For recurring blooms with little to no effort, check out our selection of self-seeding flowers that drop seeds and grow on their own!
All of these varieties are excellent at self-seeding, meaning they drop seeds in your garden before they die. The seeds will germinate on their own the following year, providing beautiful blooms again the same or next year without you having to do much.
Self Seeding Flowers
1. Black-Eyed Susan
Botanical Name: Rudbeckia hirta
This plant has large, daisy-like yellow blooms that attract pollinators like butterflies and bees.
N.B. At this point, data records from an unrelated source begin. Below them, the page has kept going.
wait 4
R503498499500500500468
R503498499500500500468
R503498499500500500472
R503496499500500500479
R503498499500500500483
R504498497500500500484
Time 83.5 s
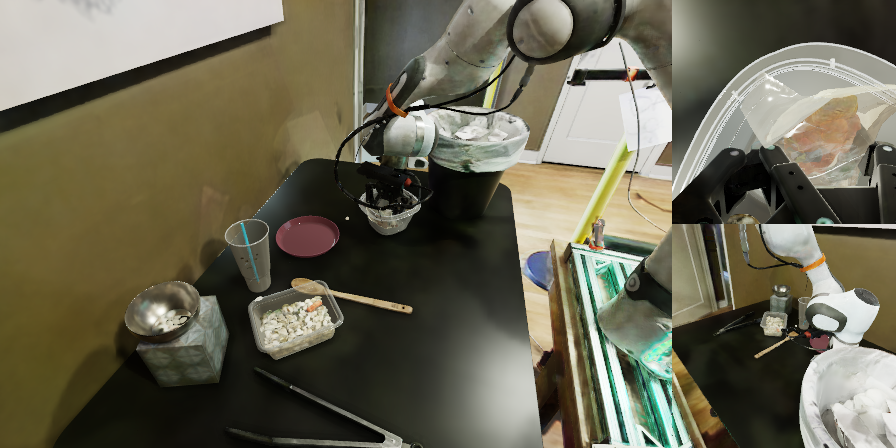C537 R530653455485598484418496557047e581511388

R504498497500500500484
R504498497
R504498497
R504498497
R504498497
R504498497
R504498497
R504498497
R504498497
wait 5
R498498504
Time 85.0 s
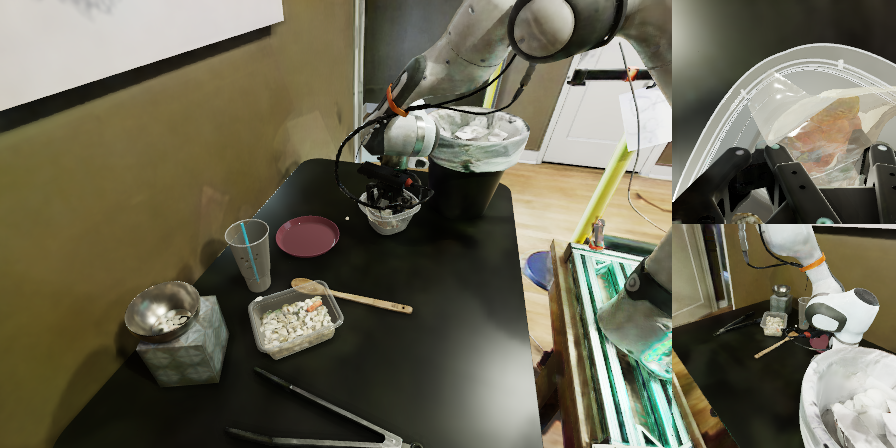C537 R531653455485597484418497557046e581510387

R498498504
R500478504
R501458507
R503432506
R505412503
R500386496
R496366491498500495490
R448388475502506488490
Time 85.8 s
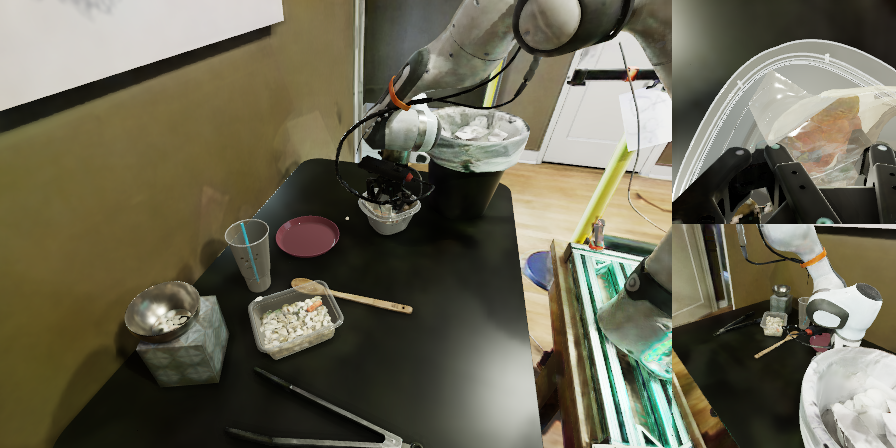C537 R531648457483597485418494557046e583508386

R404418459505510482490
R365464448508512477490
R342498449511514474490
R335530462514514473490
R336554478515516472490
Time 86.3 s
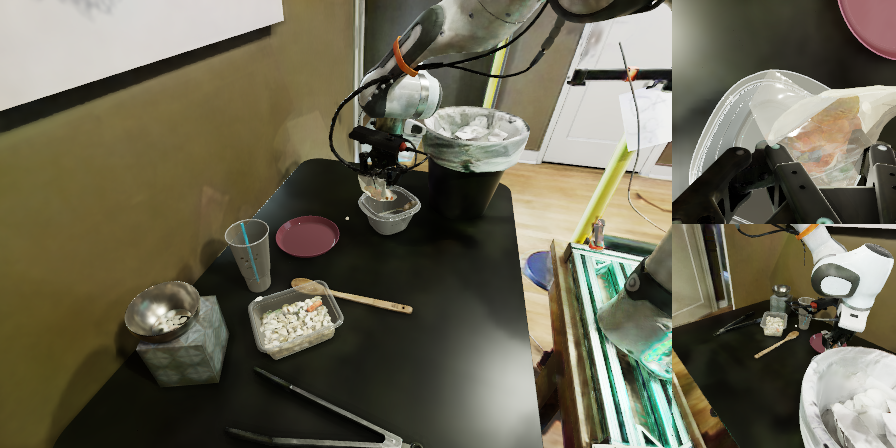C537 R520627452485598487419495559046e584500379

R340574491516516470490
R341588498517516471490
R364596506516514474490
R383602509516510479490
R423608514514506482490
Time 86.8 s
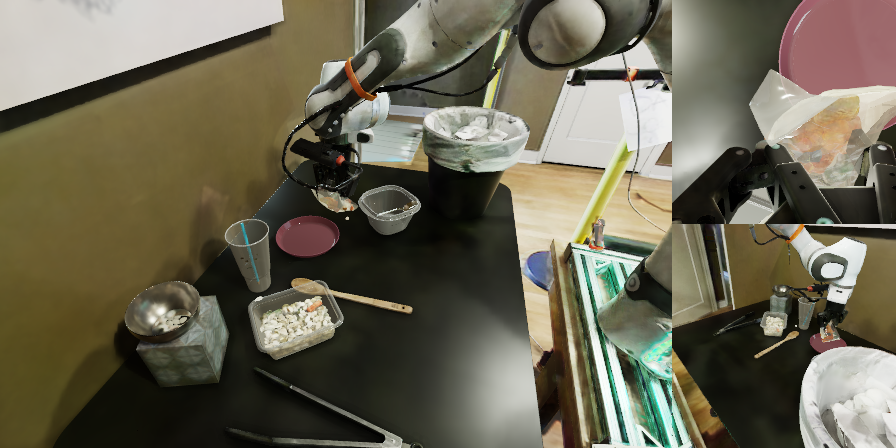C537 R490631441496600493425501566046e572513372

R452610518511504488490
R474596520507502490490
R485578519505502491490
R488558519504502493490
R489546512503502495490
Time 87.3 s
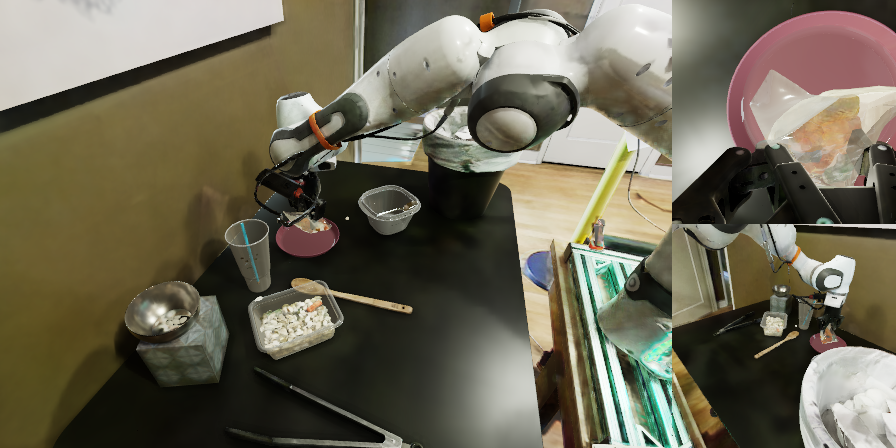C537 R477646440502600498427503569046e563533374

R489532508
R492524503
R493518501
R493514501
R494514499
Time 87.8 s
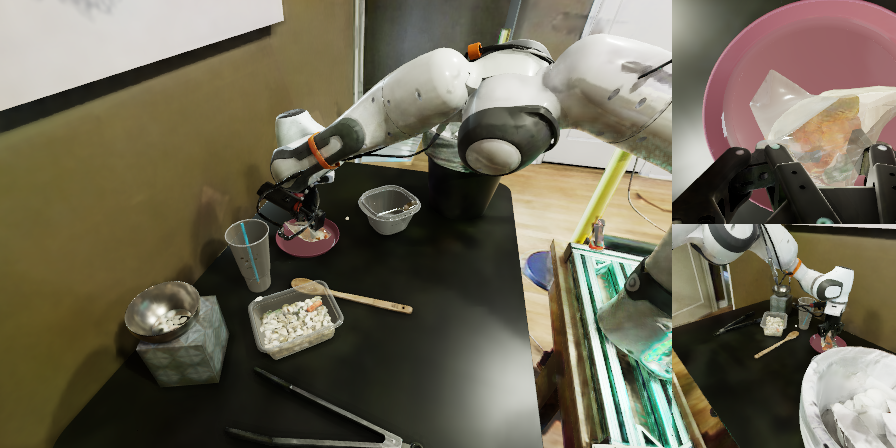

With blooms that last several weeks, this one is a fast-spreader, so if you want to keep it in check, deadhead spent blooms to prevent self-seeding.
It thrives in full sun and neutral, well-draining soil and is relatively drought-tolerant once mature.
2. Borage
Botanical Name: Borago officinalis
Once a borage plant establishes itself in your garden, you’ll never have to reseed it! This sun-loving, self-seeding herb produces bluish, fragrant flowers and is highly beneficial to your garden in repelling pests, accompanying veggies, and amending soil.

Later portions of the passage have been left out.